Hoegaarden Grand Cru

HOEGAARDEN GRAND CRU






Origin: Belgium
Type: White beer (witbier)
Color: Amber
Alcohol content: 8.5%
Recommended serving temperature: 10ºC/50ºF
Brewery: Anheuser-Busch In Bev

Another one of my traditional favorites, this post on the Hoegaarden Grand Cru has been long overdue.

This beer is a weird and interesting one.

Hoegaarden themselves call this beer a "Witbier", but visually it does not look it at all. The color itself is far from the clearer one associated with witbiers (literally, white beer), as it is closer to an amber-ocher tonality than the pale straw yellow usual for this type of beer. It is quite hazy though and has a not unnoticeable amount of sediment, making it very hard to see through it, like it is to see through witbiers.

The amount of foam that builds when you pour it is also moderate and disappears in a reasonably brief period of time. It has a white-beige color and a soft creaminess to it, but with a little more sparkle to it than most other witbiers.

Regarding smell, the Hoegaarden Grand Cru has a citric orange smell, which helps to mask the alcohol in it, and a hint of spices (coriander seeds according to the webpage), making it very appealing. These citric orange and spices carry through the smell into the taste, however adding malt and alcohol to the equation. This malt and alcohol taste is not really typical of witbiers but more so of the strong belgian pale ales.

Furthermore, the ABV in the Hoegaarden Grand Cru, of 8.5%, is also less typical of witbiers, which range around 4% ABV, and more of more heavily fermented beers like the strong belgian pale ales.
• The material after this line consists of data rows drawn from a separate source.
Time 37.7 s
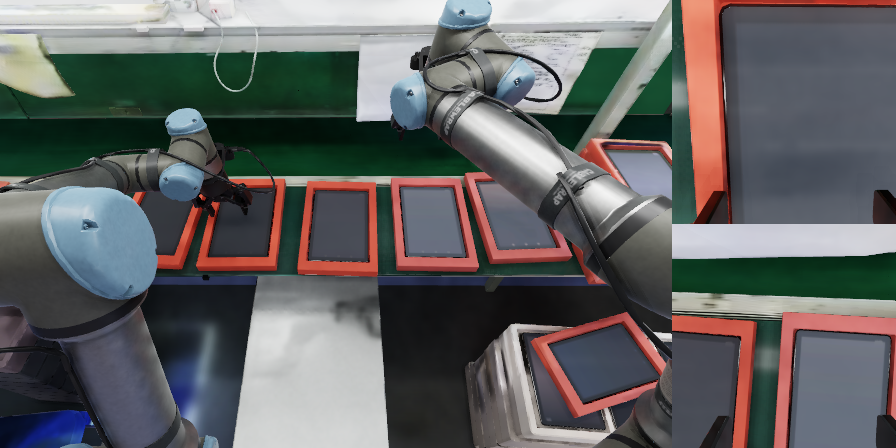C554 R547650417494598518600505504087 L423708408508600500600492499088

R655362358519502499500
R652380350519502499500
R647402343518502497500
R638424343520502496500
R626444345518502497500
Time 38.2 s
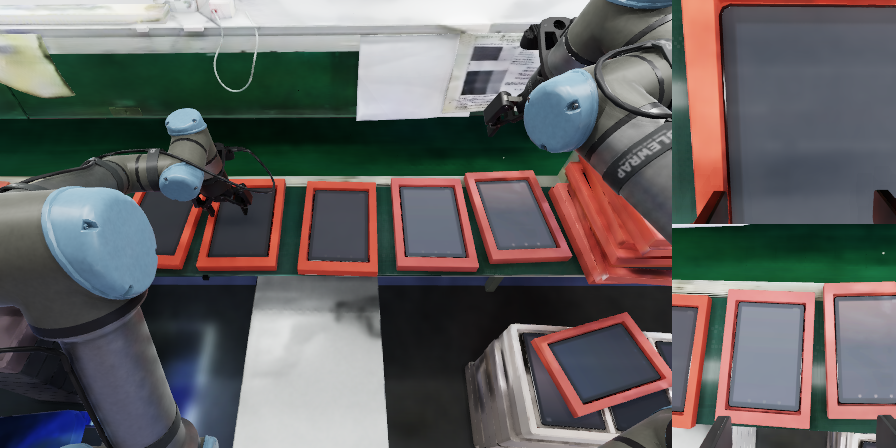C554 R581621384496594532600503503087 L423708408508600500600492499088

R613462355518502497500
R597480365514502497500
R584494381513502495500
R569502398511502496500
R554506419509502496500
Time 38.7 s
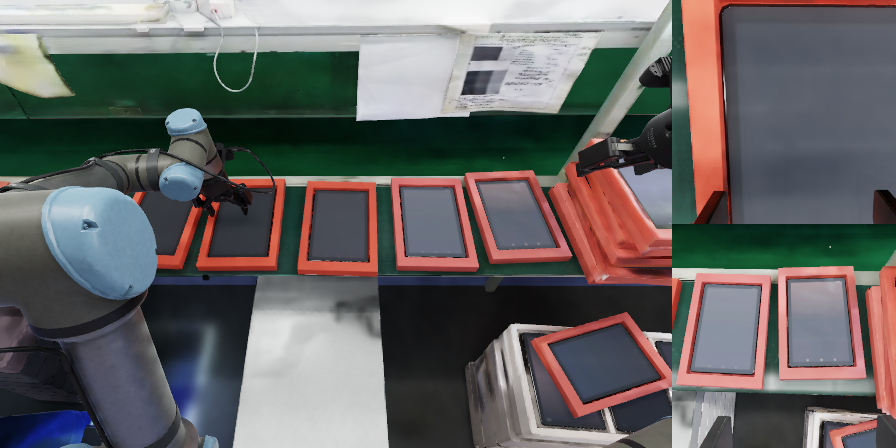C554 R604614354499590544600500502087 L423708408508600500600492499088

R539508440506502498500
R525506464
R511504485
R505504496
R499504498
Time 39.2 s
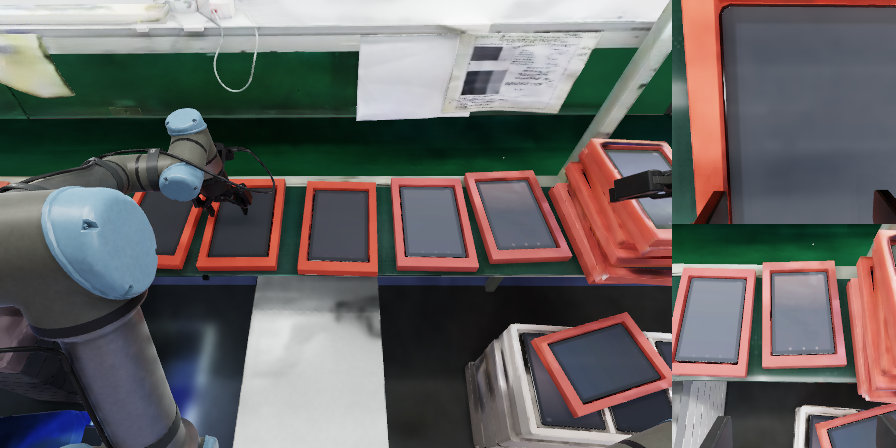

The end result is thus an original beer which seems halfway between a weird strong witbier, and an original and hazy strong belgian pale ale. 

It all makes for a full bodied beer which to me, came to be the epytomy of elegance and good taste and synonimous of serious shit. In fact, it was so much so that, a few years ago, every time anyone of me or my friends would order it, the rest of us would take out the Wall Street Journal, the Economist, Time, the New Yorker or whatever in that vain we could get our hands on in the pub (once, a Marie Claire from one of our girlfriends), and handed it to whomever had ordered it, together with a pair of glasses, just to depict the seriousness and elegance which the drinker had, making it worthy of such a beer.

Suffice it to say that the seriousness in us would fade away after a few seconds and the elegance, after about an hour, tops (and I am flattering myself), while it remained in the beer until the end.

Now, while this no doubt paints a terrible picture when you imagine us trying to feign elegance and seriousness while barely able to hold the glass, it should not be held against the beer. This beer deserves a lot of my praise and also your tasting.